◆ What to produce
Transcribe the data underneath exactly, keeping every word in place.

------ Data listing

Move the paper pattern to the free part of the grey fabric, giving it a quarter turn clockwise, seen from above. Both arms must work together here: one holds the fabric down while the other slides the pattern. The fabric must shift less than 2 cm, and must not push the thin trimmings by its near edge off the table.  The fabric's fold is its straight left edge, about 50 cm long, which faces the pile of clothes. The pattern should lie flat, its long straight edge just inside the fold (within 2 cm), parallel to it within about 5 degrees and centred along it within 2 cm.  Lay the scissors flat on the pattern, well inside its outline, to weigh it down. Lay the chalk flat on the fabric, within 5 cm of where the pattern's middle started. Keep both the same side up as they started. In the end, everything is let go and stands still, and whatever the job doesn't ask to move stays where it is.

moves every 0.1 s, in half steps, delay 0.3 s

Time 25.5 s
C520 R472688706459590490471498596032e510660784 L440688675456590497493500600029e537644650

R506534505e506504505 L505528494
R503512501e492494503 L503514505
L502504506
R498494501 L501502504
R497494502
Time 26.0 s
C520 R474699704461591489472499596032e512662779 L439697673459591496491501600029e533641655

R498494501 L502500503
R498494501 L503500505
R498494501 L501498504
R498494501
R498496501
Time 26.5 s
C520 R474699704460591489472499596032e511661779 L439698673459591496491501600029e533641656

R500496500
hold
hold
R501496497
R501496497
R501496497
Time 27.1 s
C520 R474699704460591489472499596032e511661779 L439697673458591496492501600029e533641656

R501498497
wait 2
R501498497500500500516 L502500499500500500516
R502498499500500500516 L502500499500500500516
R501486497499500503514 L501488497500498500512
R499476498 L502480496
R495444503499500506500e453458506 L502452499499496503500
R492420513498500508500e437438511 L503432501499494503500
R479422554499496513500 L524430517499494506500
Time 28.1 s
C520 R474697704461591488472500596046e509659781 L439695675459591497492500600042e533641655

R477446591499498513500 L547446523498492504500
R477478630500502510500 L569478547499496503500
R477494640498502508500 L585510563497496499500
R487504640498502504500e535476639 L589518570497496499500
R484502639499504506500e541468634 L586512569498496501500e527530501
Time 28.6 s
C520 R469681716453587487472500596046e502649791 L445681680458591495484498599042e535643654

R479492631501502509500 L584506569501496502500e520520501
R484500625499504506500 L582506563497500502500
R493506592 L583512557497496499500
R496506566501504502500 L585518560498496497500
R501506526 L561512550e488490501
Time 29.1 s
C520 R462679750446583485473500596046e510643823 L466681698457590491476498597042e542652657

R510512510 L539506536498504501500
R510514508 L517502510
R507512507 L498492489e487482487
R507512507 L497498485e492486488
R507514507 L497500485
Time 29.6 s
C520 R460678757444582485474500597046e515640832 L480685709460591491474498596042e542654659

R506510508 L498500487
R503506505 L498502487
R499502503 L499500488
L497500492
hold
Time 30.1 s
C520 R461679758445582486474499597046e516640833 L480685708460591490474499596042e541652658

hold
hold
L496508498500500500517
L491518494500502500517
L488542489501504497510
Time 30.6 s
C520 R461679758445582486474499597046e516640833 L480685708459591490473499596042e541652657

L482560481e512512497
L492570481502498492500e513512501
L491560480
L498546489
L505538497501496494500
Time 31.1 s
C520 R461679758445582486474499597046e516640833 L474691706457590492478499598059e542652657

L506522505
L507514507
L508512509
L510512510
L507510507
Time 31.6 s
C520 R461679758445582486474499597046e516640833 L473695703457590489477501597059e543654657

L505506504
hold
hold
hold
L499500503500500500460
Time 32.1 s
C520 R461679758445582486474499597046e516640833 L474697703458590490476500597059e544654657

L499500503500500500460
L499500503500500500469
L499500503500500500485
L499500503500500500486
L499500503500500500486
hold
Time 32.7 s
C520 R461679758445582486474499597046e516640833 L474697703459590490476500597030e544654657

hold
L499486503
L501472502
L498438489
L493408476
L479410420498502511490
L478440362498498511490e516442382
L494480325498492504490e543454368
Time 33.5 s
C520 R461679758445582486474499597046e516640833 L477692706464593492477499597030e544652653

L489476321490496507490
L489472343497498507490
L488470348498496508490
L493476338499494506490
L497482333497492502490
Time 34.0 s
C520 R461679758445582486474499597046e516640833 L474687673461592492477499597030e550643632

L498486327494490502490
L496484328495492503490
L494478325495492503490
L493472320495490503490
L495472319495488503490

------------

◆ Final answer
Move the paper pattern to the free part of the grey fabric, giving it a quarter turn clockwise, seen from above. Both arms must work together here: one holds the fabric down while the other slides the pattern. The fabric must shift less than 2 cm, and must not push the thin trimmings by its near edge off the table.  The fabric's fold is its straight left edge, about 50 cm long, which faces the pile of clothes. The pattern should lie flat, its long straight edge just inside the fold (within 2 cm), parallel to it within about 5 degrees and centred along it within 2 cm.  Lay the scissors flat on the pattern, well inside its outline, to weigh it down. Lay the chalk flat on the fabric, within 5 cm of where the pattern's middle started. Keep both the same side up as they started. In the end, everything is let go and stands still, and whatever the job doesn't ask to move stays where it is.

moves every 0.1 s, in half steps, delay 0.3 s

Time 25.5 s
C520 R472688706459590490471498596032e510660784 L440688675456590497493500600029e537644650

R506534505e506504505 L505528494
R503512501e492494503 L503514505
L502504506
R498494501 L501502504
R497494502
Time 26.0 s
C520 R474699704461591489472499596032e512662779 L439697673459591496491501600029e533641655

R498494501 L502500503
R498494501 L503500505
R498494501 L501498504
R498494501
R498496501
Time 26.5 s
C520 R474699704460591489472499596032e511661779 L439698673459591496491501600029e533641656

R500496500
hold
hold
R501496497
R501496497
R501496497
Time 27.1 s
C520 R474699704460591489472499596032e511661779 L439697673458591496492501600029e533641656

R501498497
wait 2
R501498497500500500516 L502500499500500500516
R502498499500500500516 L502500499500500500516
R501486497499500503514 L501488497500498500512
R499476498 L502480496
R495444503499500506500e453458506 L502452499499496503500
R492420513498500508500e437438511 L503432501499494503500
R479422554499496513500 L524430517499494506500
Time 28.1 s
C520 R474697704461591488472500596046e509659781 L439695675459591497492500600042e533641655

R477446591499498513500 L547446523498492504500
R477478630500502510500 L569478547499496503500
R477494640498502508500 L585510563497496499500
R487504640498502504500e535476639 L589518570497496499500
R484502639499504506500e541468634 L586512569498496501500e527530501
Time 28.6 s
C520 R469681716453587487472500596046e502649791 L445681680458591495484498599042e535643654

R479492631501502509500 L584506569501496502500e520520501
R484500625499504506500 L582506563497500502500
R493506592 L583512557497496499500
R496506566501504502500 L585518560498496497500
R501506526 L561512550e488490501
Time 29.1 s
C520 R462679750446583485473500596046e510643823 L466681698457590491476498597042e542652657

R510512510 L539506536498504501500
R510514508 L517502510
R507512507 L498492489e487482487
R507512507 L497498485e492486488
R507514507 L497500485
Time 29.6 s
C520 R460678757444582485474500597046e515640832 L480685709460591491474498596042e542654659

R506510508 L498500487
R503506505 L498502487
R499502503 L499500488
L497500492
hold
Time 30.1 s
C520 R461679758445582486474499597046e516640833 L480685708460591490474499596042e541652658

hold
hold
L496508498500500500517
L491518494500502500517
L488542489501504497510
Time 30.6 s
C520 R461679758445582486474499597046e516640833 L480685708459591490473499596042e541652657

L482560481e512512497
L492570481502498492500e513512501
L491560480
L498546489
L505538497501496494500
Time 31.1 s
C520 R461679758445582486474499597046e516640833 L474691706457590492478499598059e542652657

L506522505
L507514507
L508512509
L510512510
L507510507
Time 31.6 s
C520 R461679758445582486474499597046e516640833 L473695703457590489477501597059e543654657

L505506504
hold
hold
hold
L499500503500500500460
Time 32.1 s
C520 R461679758445582486474499597046e516640833 L474697703458590490476500597059e544654657

L499500503500500500460
L499500503500500500469
L499500503500500500485
L499500503500500500486
L499500503500500500486
hold
Time 32.7 s
C520 R461679758445582486474499597046e516640833 L474697703459590490476500597030e544654657

hold
L499486503
L501472502
L498438489
L493408476
L479410420498502511490
L478440362498498511490e516442382
L494480325498492504490e543454368
Time 33.5 s
C520 R461679758445582486474499597046e516640833 L477692706464593492477499597030e544652653

L489476321490496507490
L489472343497498507490
L488470348498496508490
L493476338499494506490
L497482333497492502490
Time 34.0 s
C520 R461679758445582486474499597046e516640833 L474687673461592492477499597030e550643632

L498486327494490502490
L496484328495492503490
L494478325495492503490
L493472320495490503490
L495472319495488503490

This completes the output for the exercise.